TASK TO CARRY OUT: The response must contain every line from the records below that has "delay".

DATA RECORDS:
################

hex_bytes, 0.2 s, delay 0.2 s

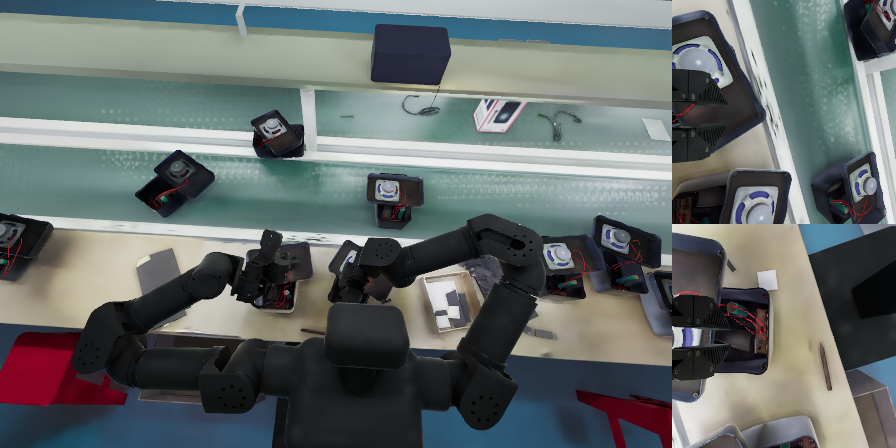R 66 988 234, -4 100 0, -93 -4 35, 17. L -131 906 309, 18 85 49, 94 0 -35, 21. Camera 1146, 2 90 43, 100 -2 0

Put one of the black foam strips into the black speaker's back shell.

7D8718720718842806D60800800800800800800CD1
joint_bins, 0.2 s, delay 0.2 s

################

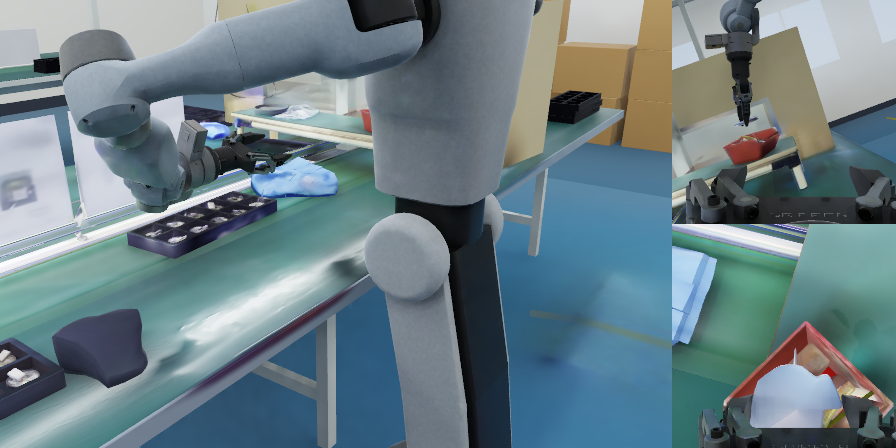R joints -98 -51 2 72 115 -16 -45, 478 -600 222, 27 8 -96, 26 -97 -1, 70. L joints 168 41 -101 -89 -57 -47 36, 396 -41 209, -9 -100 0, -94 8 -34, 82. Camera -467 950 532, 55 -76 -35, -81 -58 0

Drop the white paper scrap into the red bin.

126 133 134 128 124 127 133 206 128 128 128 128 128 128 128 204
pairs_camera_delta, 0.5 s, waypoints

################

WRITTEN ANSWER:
hex_bytes, 0.2 s, delay 0.2 s
joint_bins, 0.2 s, delay 0.2 s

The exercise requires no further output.